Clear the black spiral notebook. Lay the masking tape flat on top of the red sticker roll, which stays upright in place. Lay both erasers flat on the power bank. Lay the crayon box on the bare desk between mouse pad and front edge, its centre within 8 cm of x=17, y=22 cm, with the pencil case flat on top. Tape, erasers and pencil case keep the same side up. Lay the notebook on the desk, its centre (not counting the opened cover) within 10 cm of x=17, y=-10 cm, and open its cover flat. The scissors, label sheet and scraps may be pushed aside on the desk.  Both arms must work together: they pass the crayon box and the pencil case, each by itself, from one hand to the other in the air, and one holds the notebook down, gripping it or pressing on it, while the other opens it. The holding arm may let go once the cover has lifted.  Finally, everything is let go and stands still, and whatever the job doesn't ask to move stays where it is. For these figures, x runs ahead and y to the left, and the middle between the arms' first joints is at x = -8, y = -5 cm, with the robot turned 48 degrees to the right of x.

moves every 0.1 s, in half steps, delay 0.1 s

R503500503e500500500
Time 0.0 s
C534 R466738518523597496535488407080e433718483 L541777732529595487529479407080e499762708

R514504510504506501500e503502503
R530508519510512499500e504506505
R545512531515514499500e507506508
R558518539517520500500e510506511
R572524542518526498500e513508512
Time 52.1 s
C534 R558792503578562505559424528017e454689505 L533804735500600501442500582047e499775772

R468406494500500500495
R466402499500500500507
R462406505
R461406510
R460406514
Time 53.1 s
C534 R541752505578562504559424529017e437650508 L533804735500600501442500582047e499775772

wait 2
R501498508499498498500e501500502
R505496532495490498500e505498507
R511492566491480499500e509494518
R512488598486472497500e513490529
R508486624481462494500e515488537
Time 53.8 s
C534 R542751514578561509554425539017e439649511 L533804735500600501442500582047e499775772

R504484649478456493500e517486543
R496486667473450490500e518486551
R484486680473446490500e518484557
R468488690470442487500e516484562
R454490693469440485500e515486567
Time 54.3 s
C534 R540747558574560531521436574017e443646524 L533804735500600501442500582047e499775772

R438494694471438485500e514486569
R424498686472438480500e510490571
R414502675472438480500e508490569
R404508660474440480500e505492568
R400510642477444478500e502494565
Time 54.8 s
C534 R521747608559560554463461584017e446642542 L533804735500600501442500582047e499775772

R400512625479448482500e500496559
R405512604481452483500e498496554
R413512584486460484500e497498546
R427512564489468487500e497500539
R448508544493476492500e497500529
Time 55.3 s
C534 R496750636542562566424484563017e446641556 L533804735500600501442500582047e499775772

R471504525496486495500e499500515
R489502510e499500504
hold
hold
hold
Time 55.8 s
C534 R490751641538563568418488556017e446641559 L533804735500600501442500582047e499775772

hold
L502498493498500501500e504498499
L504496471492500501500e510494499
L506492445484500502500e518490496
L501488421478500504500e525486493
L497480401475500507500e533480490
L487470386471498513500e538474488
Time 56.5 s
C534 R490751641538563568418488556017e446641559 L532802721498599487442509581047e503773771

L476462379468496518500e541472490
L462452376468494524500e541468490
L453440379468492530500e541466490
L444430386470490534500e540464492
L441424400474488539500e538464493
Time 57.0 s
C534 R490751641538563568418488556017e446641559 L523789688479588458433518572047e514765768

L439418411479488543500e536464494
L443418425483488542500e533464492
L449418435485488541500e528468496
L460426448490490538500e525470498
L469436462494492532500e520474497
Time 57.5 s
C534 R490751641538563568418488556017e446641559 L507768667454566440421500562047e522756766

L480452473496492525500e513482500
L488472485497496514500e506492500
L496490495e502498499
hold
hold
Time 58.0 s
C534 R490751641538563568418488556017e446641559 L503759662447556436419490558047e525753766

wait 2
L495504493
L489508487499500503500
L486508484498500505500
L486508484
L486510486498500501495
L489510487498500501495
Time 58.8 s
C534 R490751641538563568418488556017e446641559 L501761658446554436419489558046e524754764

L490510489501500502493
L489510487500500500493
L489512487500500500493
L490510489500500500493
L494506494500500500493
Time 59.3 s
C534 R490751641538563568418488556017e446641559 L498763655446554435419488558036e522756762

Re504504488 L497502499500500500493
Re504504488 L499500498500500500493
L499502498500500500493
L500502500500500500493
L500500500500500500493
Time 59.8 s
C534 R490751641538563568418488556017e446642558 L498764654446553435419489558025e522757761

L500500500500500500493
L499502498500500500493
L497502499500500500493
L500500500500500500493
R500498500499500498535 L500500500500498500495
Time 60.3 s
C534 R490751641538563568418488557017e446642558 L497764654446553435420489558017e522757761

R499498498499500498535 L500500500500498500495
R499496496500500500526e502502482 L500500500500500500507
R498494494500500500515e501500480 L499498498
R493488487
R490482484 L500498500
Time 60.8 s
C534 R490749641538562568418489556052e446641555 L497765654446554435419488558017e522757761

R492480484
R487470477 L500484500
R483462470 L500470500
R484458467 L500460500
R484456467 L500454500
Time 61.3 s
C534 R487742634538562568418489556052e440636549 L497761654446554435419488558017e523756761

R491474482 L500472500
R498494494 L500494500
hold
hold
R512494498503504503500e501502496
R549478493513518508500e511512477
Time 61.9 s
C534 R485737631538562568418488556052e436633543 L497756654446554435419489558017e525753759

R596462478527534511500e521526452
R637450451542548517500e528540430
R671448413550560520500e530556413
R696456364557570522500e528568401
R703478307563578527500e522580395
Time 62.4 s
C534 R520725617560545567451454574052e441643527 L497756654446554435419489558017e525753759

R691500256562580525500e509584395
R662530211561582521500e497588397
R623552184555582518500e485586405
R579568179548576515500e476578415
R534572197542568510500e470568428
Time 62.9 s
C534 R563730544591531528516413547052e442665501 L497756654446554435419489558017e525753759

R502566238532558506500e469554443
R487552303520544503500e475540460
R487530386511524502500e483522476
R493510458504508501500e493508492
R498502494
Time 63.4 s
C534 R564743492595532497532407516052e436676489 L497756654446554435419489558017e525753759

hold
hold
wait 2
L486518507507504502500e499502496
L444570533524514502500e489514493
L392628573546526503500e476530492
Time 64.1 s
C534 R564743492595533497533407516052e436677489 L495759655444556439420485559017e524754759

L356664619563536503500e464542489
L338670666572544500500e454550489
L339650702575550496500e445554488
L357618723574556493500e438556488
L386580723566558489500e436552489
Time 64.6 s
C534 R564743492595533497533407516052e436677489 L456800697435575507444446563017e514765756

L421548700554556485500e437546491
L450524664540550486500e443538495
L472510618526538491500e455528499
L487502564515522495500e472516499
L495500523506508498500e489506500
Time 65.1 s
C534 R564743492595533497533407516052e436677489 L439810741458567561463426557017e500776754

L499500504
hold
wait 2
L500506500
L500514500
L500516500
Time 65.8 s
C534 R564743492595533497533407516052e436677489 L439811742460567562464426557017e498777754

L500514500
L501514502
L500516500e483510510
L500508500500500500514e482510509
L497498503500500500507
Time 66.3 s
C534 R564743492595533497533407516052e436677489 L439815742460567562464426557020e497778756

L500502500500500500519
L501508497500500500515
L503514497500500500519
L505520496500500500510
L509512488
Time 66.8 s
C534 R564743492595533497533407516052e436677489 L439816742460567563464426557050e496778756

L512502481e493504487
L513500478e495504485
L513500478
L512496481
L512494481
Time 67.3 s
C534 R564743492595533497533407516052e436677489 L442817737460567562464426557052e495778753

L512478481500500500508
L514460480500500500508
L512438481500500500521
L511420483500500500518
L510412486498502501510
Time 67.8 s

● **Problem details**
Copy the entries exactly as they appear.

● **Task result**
Clear the black spiral notebook. Lay the masking tape flat on top of the red sticker roll, which stays upright in place. Lay both erasers flat on the power bank. Lay the crayon box on the bare desk between mouse pad and front edge, its centre within 8 cm of x=17, y=22 cm, with the pencil case flat on top. Tape, erasers and pencil case keep the same side up. Lay the notebook on the desk, its centre (not counting the opened cover) within 10 cm of x=17, y=-10 cm, and open its cover flat. The scissors, label sheet and scraps may be pushed aside on the desk.  Both arms must work together: they pass the crayon box and the pencil case, each by itself, from one hand to the other in the air, and one holds the notebook down, gripping it or pressing on it, while the other opens it. The holding arm may let go once the cover has lifted.  Finally, everything is let go and stands still, and whatever the job doesn't ask to move stays where it is. For these figures, x runs ahead and y to the left, and the middle between the arms' first joints is at x = -8, y = -5 cm, with the robot turned 48 degrees to the right of x.

moves every 0.1 s, in half steps, delay 0.1 s

R503500503e500500500
Time 0.0 s
C534 R466738518523597496535488407080e433718483 L541777732529595487529479407080e499762708

R514504510504506501500e503502503
R530508519510512499500e504506505
R545512531515514499500e507506508
R558518539517520500500e510506511
R572524542518526498500e513508512
Time 52.1 s
C534 R558792503578562505559424528017e454689505 L533804735500600501442500582047e499775772

R468406494500500500495
R466402499500500500507
R462406505
R461406510
R460406514
Time 53.1 s
C534 R541752505578562504559424529017e437650508 L533804735500600501442500582047e499775772

wait 2
R501498508499498498500e501500502
R505496532495490498500e505498507
R511492566491480499500e509494518
R512488598486472497500e513490529
R508486624481462494500e515488537
Time 53.8 s
C534 R542751514578561509554425539017e439649511 L533804735500600501442500582047e499775772

R504484649478456493500e517486543
R496486667473450490500e518486551
R484486680473446490500e518484557
R468488690470442487500e516484562
R454490693469440485500e515486567
Time 54.3 s
C534 R540747558574560531521436574017e443646524 L533804735500600501442500582047e499775772

R438494694471438485500e514486569
R424498686472438480500e510490571
R414502675472438480500e508490569
R404508660474440480500e505492568
R400510642477444478500e502494565
Time 54.8 s
C534 R521747608559560554463461584017e446642542 L533804735500600501442500582047e499775772

R400512625479448482500e500496559
R405512604481452483500e498496554
R413512584486460484500e497498546
R427512564489468487500e497500539
R448508544493476492500e497500529
Time 55.3 s
C534 R496750636542562566424484563017e446641556 L533804735500600501442500582047e499775772

R471504525496486495500e499500515
R489502510e499500504
hold
hold
hold
Time 55.8 s
C534 R490751641538563568418488556017e446641559 L533804735500600501442500582047e499775772

hold
L502498493498500501500e504498499
L504496471492500501500e510494499
L506492445484500502500e518490496
L501488421478500504500e525486493
L497480401475500507500e533480490
L487470386471498513500e538474488
Time 56.5 s
C534 R490751641538563568418488556017e446641559 L532802721498599487442509581047e503773771

L476462379468496518500e541472490
L462452376468494524500e541468490
L453440379468492530500e541466490
L444430386470490534500e540464492
L441424400474488539500e538464493
Time 57.0 s
C534 R490751641538563568418488556017e446641559 L523789688479588458433518572047e514765768

L439418411479488543500e536464494
L443418425483488542500e533464492
L449418435485488541500e528468496
L460426448490490538500e525470498
L469436462494492532500e520474497
Time 57.5 s
C534 R490751641538563568418488556017e446641559 L507768667454566440421500562047e522756766

L480452473496492525500e513482500
L488472485497496514500e506492500
L496490495e502498499
hold
hold
Time 58.0 s
C534 R490751641538563568418488556017e446641559 L503759662447556436419490558047e525753766

wait 2
L495504493
L489508487499500503500
L486508484498500505500
L486508484
L486510486498500501495
L489510487498500501495
Time 58.8 s
C534 R490751641538563568418488556017e446641559 L501761658446554436419489558046e524754764

L490510489501500502493
L489510487500500500493
L489512487500500500493
L490510489500500500493
L494506494500500500493
Time 59.3 s
C534 R490751641538563568418488556017e446641559 L498763655446554435419488558036e522756762

Re504504488 L497502499500500500493
Re504504488 L499500498500500500493
L499502498500500500493
L500502500500500500493
L500500500500500500493
Time 59.8 s
C534 R490751641538563568418488556017e446642558 L498764654446553435419489558025e522757761

L500500500500500500493
L499502498500500500493
L497502499500500500493
L500500500500500500493
R500498500499500498535 L500500500500498500495
Time 60.3 s
C534 R490751641538563568418488557017e446642558 L497764654446553435420489558017e522757761

R499498498499500498535 L500500500500498500495
R499496496500500500526e502502482 L500500500500500500507
R498494494500500500515e501500480 L499498498
R493488487
R490482484 L500498500
Time 60.8 s
C534 R490749641538562568418489556052e446641555 L497765654446554435419488558017e522757761

R492480484
R487470477 L500484500
R483462470 L500470500
R484458467 L500460500
R484456467 L500454500
Time 61.3 s
C534 R487742634538562568418489556052e440636549 L497761654446554435419488558017e523756761

R491474482 L500472500
R498494494 L500494500
hold
hold
R512494498503504503500e501502496
R549478493513518508500e511512477
Time 61.9 s
C534 R485737631538562568418488556052e436633543 L497756654446554435419489558017e525753759

R596462478527534511500e521526452
R637450451542548517500e528540430
R671448413550560520500e530556413
R696456364557570522500e528568401
R703478307563578527500e522580395
Time 62.4 s
C534 R520725617560545567451454574052e441643527 L497756654446554435419489558017e525753759

R691500256562580525500e509584395
R662530211561582521500e497588397
R623552184555582518500e485586405
R579568179548576515500e476578415
R534572197542568510500e470568428
Time 62.9 s
C534 R563730544591531528516413547052e442665501 L497756654446554435419489558017e525753759

R502566238532558506500e469554443
R487552303520544503500e475540460
R487530386511524502500e483522476
R493510458504508501500e493508492
R498502494
Time 63.4 s
C534 R564743492595532497532407516052e436676489 L497756654446554435419489558017e525753759

hold
hold
wait 2
L486518507507504502500e499502496
L444570533524514502500e489514493
L392628573546526503500e476530492
Time 64.1 s
C534 R564743492595533497533407516052e436677489 L495759655444556439420485559017e524754759

L356664619563536503500e464542489
L338670666572544500500e454550489
L339650702575550496500e445554488
L357618723574556493500e438556488
L386580723566558489500e436552489
Time 64.6 s
C534 R564743492595533497533407516052e436677489 L456800697435575507444446563017e514765756

L421548700554556485500e437546491
L450524664540550486500e443538495
L472510618526538491500e455528499
L487502564515522495500e472516499
L495500523506508498500e489506500
Time 65.1 s
C534 R564743492595533497533407516052e436677489 L439810741458567561463426557017e500776754

L499500504
hold
wait 2
L500506500
L500514500
L500516500
Time 65.8 s
C534 R564743492595533497533407516052e436677489 L439811742460567562464426557017e498777754

L500514500
L501514502
L500516500e483510510
L500508500500500500514e482510509
L497498503500500500507
Time 66.3 s
C534 R564743492595533497533407516052e436677489 L439815742460567562464426557020e497778756

L500502500500500500519
L501508497500500500515
L503514497500500500519
L505520496500500500510
L509512488
Time 66.8 s
C534 R564743492595533497533407516052e436677489 L439816742460567563464426557050e496778756

L512502481e493504487
L513500478e495504485
L513500478
L512496481
L512494481
Time 67.3 s
C534 R564743492595533497533407516052e436677489 L442817737460567562464426557052e495778753

L512478481500500500508
L514460480500500500508
L512438481500500500521
L511420483500500500518
L510412486498502501510
Time 67.8 s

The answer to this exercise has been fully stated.